Employers who have stand-by systems in which stand-by time is not treated as “working time” should assess if this is contradictory to the EU legislation.
Description of Cases
One case concerns a specialist technician who was responsible for operating television transmission centres which are situated in the mountains in Slovenia. The technician worked daily shifts of 12 hours and he had six hours of stand-by time per day. During the stand-by time, the technician was not obliged to remain at the transmission centre, but had to be available by telephone and he had to be able to return to the transmission centre within one hour.
The access to the transmission centre is very difficult and the geographical location of the transmission centre is very remote. For those reasons, the technician had to stay at the work site during his stand-by hours in service accommodation and he had very few opportunities for leisure activities at the location.
The second case concerns a public official carrying out activities as a firefighter. In addition to his regular service hours, he had to carry out periods of stand-by time. During the stand-by hours, he had to be reachable and be able to reach the city boundaries within 20 minutes with him wearing his uniform and the service vehicle made available to him.
Claimants in both cases put forth that the restrictions put on them during stand-by time should make it possible to recognise these hours as working time. This would mean that stand-by hours would have to be remunerated and processed as working time irrespective of the fact they are called “on duty” or not.
European Court of Justice
The European Court of Justice ruled that stand-by time must be regarded as working time in its entirety when the constraints imposed on the person during stand-by time significantly affect that person’s ability to freely manage his time during which his professional services are not required. In the absence of such constraints, only the working time when actual work is performed must be classified as working time.
Highlights from Court’s Observations
- Stand-by time must be classified as either working time or a rest period.2
- A period during which a person does not perform actual activity is not necessarily a rest period.
- A period of stand-by time must be classified as working time automatically when a person is obliged to remain at his/her workplace and at the disposal of his/her employer.
- When determining whether stand-by time is working time, only constraints imposed by the law, a collective labour agreement, or the employer, on the person may be taken into consideration. For example, organisational difficulties are not relevant in such an assessment.

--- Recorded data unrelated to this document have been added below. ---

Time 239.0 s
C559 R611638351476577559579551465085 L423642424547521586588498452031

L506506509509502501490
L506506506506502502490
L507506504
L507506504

- EU legislation does not preclude a national law, collective labour agreement, or employers from remunerating differently any stand-by working time during which active duty is executed and stand-by working time during which no active duty is performed.
Companies that have stand-by systems and whose employees are not remunerated for their stand-by hours should review their policies to establish if their stand-by hours policies are a breach of EU legislation for working time.
An assessment of what constitutes “working” must be done according to the rules and standards in the competent EU member state and according to the way in which the relevant EU rules are enforced in that member state.